Optimizing measurements of cluster velocities and temperatures for CCAT-prime and future surveys

TL;DR

This paper forecasts how upcoming microwave surveys, especially with CCAT-prime, can improve measurements of galaxy cluster velocities and temperatures through multi-frequency Sunyaev-Zeldovich effect observations, enhancing cosmological insights.

Contribution

It introduces optimized measurement strategies and instrument configurations for CCAT-prime to accurately extract cluster velocities, temperatures, and optical depths from multi-frequency data.

Findings

CCAT-prime can measure and separate SZ effects in massive clusters.

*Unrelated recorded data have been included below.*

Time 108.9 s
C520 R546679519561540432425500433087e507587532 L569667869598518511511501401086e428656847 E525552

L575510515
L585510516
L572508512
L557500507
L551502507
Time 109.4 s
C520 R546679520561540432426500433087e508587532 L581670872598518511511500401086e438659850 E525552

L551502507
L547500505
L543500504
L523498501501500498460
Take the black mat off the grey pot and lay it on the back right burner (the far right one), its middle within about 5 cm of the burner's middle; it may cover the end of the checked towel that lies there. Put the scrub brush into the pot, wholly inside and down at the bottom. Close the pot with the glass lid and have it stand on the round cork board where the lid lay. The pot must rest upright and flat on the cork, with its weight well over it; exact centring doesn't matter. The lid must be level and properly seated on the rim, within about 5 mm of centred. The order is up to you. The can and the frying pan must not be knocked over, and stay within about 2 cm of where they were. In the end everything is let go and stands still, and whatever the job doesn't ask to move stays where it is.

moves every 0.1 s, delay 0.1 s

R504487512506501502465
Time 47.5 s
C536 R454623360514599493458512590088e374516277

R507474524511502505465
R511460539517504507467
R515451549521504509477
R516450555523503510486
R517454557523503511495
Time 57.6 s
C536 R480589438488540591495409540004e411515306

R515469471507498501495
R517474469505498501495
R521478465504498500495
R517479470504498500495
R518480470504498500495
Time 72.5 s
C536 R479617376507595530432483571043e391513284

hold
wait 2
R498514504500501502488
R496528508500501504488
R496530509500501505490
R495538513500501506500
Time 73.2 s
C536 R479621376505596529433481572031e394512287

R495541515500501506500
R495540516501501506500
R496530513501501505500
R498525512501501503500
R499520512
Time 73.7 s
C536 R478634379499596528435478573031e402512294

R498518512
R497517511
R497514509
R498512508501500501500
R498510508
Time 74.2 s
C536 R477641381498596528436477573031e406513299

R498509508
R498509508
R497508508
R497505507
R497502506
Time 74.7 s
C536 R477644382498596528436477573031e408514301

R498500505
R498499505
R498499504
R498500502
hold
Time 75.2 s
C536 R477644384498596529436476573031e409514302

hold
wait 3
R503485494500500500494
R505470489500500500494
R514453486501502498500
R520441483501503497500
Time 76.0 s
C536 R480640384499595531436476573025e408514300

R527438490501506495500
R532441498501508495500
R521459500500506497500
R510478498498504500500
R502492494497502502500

Submillimeter data significantly improve component separation from dusty galaxies.

Optimal detector array configurations enhance signal extraction efficiency.

Abstract

Galaxy cluster velocity correlations and mass distributions are sensitive probes of cosmology and the growth of structure. Upcoming microwave surveys will enable extraction of velocities and temperatures from many individual clusters for the first time. We forecast constraints on peculiar velocities, electron temperatures, and optical depths of galaxy clusters obtainable with upcoming multi-frequency measurements of the kinematic, thermal, and relativistic Sunyaev-Zeldovich effects. The forecasted constraints are compared for different measurement configurations with frequency bands between 90 GHz and 1 THz, and for different survey strategies for the 6-meter CCAT-prime telescope. We study methods for improving cluster constraints by removing emission from dusty star forming galaxies, and by using X-ray temperature priors from eROSITA. Cluster constraints are forecast for several model cluster masses. A sensitivity optimization for seven frequency bands is presented for a CCAT-prime first light instrument and a next generation instrument that takes advantage of the large optical throughput of CCAT-prime. We find that CCAT-prime observations are expected to enable measurement and separation of the SZ effects to characterize the velocity, temperature, and optical depth of individual massive clusters ($\sim10^{15}\,M_\odot$). Submillimeter measurements are shown to play an important role in separating these components from dusty galaxy contamination. Using a modular instrument configuration with similar optical throughput for each detector array, we develop a rule of thumb for the number of detector arrays desired at each frequency to optimize extraction of these signals. Our results are relevant for a future "Stage IV" cosmic microwave background survey, which could enable galaxy cluster measurements over a larger range of masses and redshifts than will be accessible by other experiments.